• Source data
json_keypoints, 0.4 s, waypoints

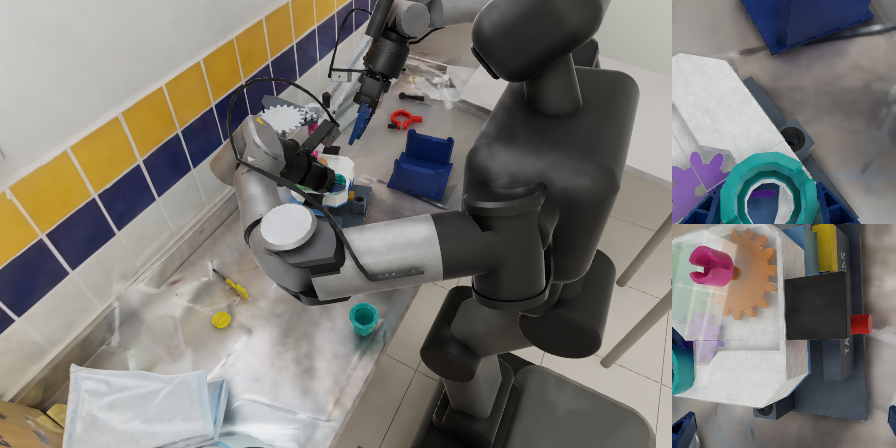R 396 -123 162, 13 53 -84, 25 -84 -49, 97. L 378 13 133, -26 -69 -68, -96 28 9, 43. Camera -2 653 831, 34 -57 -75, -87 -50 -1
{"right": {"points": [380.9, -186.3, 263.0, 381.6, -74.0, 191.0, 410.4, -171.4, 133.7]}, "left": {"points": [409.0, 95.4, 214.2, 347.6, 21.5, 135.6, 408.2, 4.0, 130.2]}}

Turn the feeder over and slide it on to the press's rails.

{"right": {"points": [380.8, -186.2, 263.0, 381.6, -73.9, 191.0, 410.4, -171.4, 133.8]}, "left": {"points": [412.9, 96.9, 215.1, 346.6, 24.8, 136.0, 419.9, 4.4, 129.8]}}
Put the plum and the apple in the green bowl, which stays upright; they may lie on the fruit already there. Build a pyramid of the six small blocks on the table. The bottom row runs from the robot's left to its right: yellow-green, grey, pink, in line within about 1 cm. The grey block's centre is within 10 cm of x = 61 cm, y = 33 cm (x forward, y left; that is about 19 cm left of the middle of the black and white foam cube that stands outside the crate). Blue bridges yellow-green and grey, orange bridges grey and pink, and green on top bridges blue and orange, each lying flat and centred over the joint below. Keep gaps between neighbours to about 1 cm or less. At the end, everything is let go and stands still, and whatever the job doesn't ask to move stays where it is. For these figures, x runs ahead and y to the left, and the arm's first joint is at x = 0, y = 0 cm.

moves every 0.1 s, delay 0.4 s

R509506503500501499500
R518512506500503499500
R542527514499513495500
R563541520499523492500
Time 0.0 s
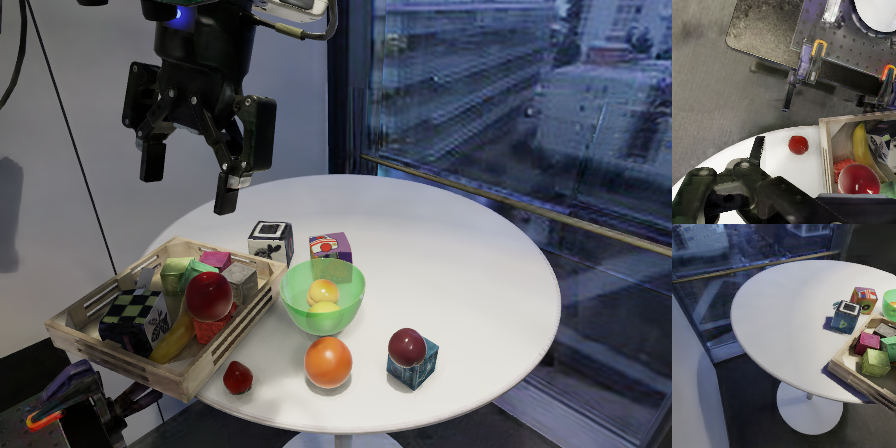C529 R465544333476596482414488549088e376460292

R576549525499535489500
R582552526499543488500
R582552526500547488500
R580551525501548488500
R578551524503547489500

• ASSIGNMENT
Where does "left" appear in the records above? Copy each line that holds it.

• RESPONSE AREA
{"right": {"points": [380.9, -186.3, 263.0, 381.6, -74.0, 191.0, 410.4, -171.4, 133.7]}, "left": {"points": [409.0, 95.4, 214.2, 347.6, 21.5, 135.6, 408.2, 4.0, 130.2]}}
{"right": {"points": [380.8, -186.2, 263.0, 381.6, -73.9, 191.0, 410.4, -171.4, 133.8]}, "left": {"points": [412.9, 96.9, 215.1, 346.6, 24.8, 136.0, 419.9, 4.4, 129.8]}}
Put the plum and the apple in the green bowl, which stays upright; they may lie on the fruit already there. Build a pyramid of the six small blocks on the table. The bottom row runs from the robot's left to its right: yellow-green, grey, pink, in line within about 1 cm. The grey block's centre is within 10 cm of x = 61 cm, y = 33 cm (x forward, y left; that is about 19 cm left of the middle of the black and white foam cube that stands outside the crate). Blue bridges yellow-green and grey, orange bridges grey and pink, and green on top bridges blue and orange, each lying flat and centred over the joint below. Keep gaps between neighbours to about 1 cm or less. At the end, everything is let go and stands still, and whatever the job doesn't ask to move stays where it is. For these figures, x runs ahead and y to the left, and the arm's first joint is at x = 0, y = 0 cm.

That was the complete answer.